試験時間は60分で、得点は100点満点だ。
大問が3つで、現代文が2問、古典文が1問の構成となっている。文量は標準的なので、読解時間は十分にある。先に知識問題を埋めてしまって、最後に記述を清書する順番がよいだろう。

[大問1]長文読解(物語文 約4300字)

  • 時間配分:

出典は、中上健二の「一番はじめの出来事」であり、少年たちの独特な心の機微が、題材になっている。読解のためには、文学的な表現に、慣れておきたい。
(1)傍線部の前後で、「僕」の心情を読み取れる箇所を、整理しておこう。
例えば、「いつまでも眠りの中にいるようにけだるくさせる」「秘密作りも始めないで」などから、心情を読み取ろう。
(5)あちこちに文学技法が散りばめられた文章なので、話を見失わないように気をつけたい。
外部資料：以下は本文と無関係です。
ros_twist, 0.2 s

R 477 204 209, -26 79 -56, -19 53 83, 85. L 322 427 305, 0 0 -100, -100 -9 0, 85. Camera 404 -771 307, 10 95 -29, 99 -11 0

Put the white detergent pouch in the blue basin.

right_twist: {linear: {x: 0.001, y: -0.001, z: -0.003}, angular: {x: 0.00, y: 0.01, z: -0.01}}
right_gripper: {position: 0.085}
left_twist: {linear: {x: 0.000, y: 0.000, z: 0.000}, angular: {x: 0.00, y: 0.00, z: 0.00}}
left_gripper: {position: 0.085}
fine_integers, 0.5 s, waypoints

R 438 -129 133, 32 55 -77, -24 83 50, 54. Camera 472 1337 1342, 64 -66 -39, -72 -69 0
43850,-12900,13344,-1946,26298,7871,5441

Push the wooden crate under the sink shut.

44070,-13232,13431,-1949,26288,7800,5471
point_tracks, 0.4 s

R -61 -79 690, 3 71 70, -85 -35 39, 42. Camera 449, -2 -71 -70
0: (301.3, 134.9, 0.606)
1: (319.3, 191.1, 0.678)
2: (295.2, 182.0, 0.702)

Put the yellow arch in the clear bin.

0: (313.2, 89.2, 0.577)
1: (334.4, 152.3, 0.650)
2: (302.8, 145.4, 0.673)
物語のなかで、どのような事実が起こったのか、整理しておこう。

<時間配分目安:24分>

[大問2]長文読解(説明文 約3000字)

  • 時間配分:

出典は、長谷川宏の「ことばへの道」であり、近代と現代のコミュニケーションを題材にしている。コミュニケーション論は、受験では頻出の分野なので、読解のために、しっかりと教養を獲得しておきたい。
(8)「車掌のアナウンス」が持つ、コミュニケーションの特徴を、整理しよう。
傍線部の前後には「無関心と無関係を象徴する」「一定の観念的な距離を置いた関係のなかでたがいにことばが交わされる」「ことばを受けつけないほどひろがれば」などが該当する。
(9)空欄を埋めながら、文章全体の内容を、要約していく。文章全体を何度も見返していると、時間がかかりすぎてしまう。あらかじめ文章を読みながら、段落ごとに表題をつけておくと、見返す時間を省略できる。

<時間配分目安:24分>

【大問3】長文読解(古文 約600字)

  • 時間配分:

出典は、「義経記」だ。兄であり、源氏の棟梁でもある頼朝によって、義経が葬り去られる物語には、武士道や儚さなどの、日本的な美学が凝縮されている。本格的な古文の長文問題となっている。
(1)尊敬語・謙譲語を、整理しておこう。
(5)どのように死ぬべきかという、当時の人間たちの価値観を読み取ろう。
(7)古文では、主語が省略されることが多い。主語を補って読む訓練をしておこう。

<時間配分目安:12分>

攻略ポイント

受験者の合否を分けるのは、語彙力と読解力になる。
語彙力は、設問で直接に問われる場合もあるが、読解力の支えとして、高い水準のものが要求されている。そもそも、しっかりとした書き言葉に慣れておかなければ、読解ができない。また、読解力は、いくつかの文章のなかから、意味を正確に分析できるようになっておきたい。
普通の国語の授業で読解力を鍛えながら、もう一方で、高度な文章に対応するための、教養講座を3か月は受講しておくことを推奨する。